Find all candidate matches for the phrases in a SkipMatches object.

Parameters
  • text (Dict[str, any]) – the text object to match with phrases

  • skip_matches (SkipMatches) – a SkipMatches object with matches between a text and a list of phrases

  • skipgram_threshold (float) – a threshold for how many skipgrams should match between a phrase and a candidate

  • phrase_model (PhraseModel) – a phrase model, either as dictionary or as PhraseModel object

  • max_length_variance (int) – the maximum difference in length between candidate and phrase

  • ignorecase (bool) – whether to ignore case when matching skip grams

Returns

a list of candidate matches

Return type

List[Candidate]

fuzzy_search.fuzzy_phrase_searcher.get_skipmatch_phrase_candidates(text: Dict[str, any], phrase: fuzzy_search.fuzzy_phrase.Phrase, skip_matches: fuzzy_search.fuzzy_phrase_searcher.SkipMatches, skipgram_threshold: float, max_length_variance: int = 1, ignorecase: bool = False) List[fuzzy_search.fuzzy_match.Candidate]
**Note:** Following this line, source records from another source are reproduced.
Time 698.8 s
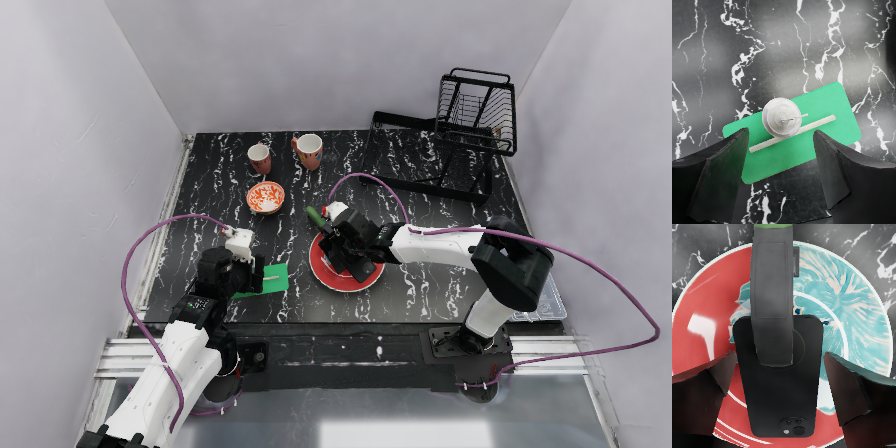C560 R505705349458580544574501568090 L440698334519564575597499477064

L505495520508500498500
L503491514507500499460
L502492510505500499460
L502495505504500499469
Find all candidate matches for a given phrase and SkipMatches object.

Parameters
  • text (Dict[str, any]) – the text object to match with phrases

  • phrase (Phrase) – a phrase to find candidate matches for

  • skip_matches (SkipMatches) – a Skipmatches object with matches between a text and a list of phrases

  • skipgram_threshold (float) – a threshold for how many skipgrams should match between a phrase and a candidate

  • max_length_variance (int) – the maximum difference in length between candidate and phrase

  • ignorecase (bool) – whether to ignore case when matching skip grams

Returns

a list of candidate matches

Return type

List[Candidate]

fuzzy_search.fuzzy_phrase_searcher.get_skipset_overlap(phrase: fuzzy_search.fuzzy_phrase.Phrase, skip_matches: fuzzy_search.fuzzy_phrase_searcher.SkipMatches) float

Calculate the overlap between the set of skipgrams of a text and the skipgrams of a phrase.

Parameters
  • phrase (Phrase) – a phrase object that has been matched against a text

  • skip_matches (SkipMatches) – a SkipMatches object containing the skipgram matches between a text and a list of phrases

Returns

the fraction of skipgrams in the phrase that overlaps with the text

Return type

float

fuzzy_search.fuzzy_phrase_searcher.get_text_dict(text: Union[str, dict], ignorecase: bool = False) dict

Check that text is in a dictionary with an id property, so that passing a long text goes by reference instead of copying the long text string.

Parameters
  • text (Union[str, dict]) – a text string or text dictionary

  • ignorecase (bool) – boolean flag for whether to ignore case

Returns

a text dictionary with an id property

Return type

dict

fuzzy_search.fuzzy_phrase_searcher.index_known_word_offsets(exact_matches: List[fuzzy_search.fuzzy_match.PhraseMatch]) Dict[int, Dict[str, any]]
fuzzy_search.fuzzy_phrase_searcher.search_exact(phrase: fuzzy_search.fuzzy_phrase.Phrase, text: Dict[str, str], ignorecase: bool = False, use_word_boundaries: bool = True)
fuzzy_search.fuzzy_phrase_searcher.search_exact_phrases(phrase_model: fuzzy_search.fuzzy_phrase_model.PhraseModel, text: Dict[str, str], ignorecase: bool = False, use_word_boundaries: bool = True, include_variants: bool = False)
fuzzy_search.fuzzy_phrase_searcher.search_exact_phrases_with_word_boundaries(phrase_model: fuzzy_search.fuzzy_phrase_model.PhraseModel, text: Dict[str, str], ignorecase: bool = False, include_variants: bool = False)
fuzzy_search.fuzzy_phrase_searcher.search_exact_phrases_without_word_boundaries(phrase_model: fuzzy_search.fuzzy_phrase_model.PhraseModel, text: Dict[str, str], ignorecase: bool = False, include_variants: bool = False)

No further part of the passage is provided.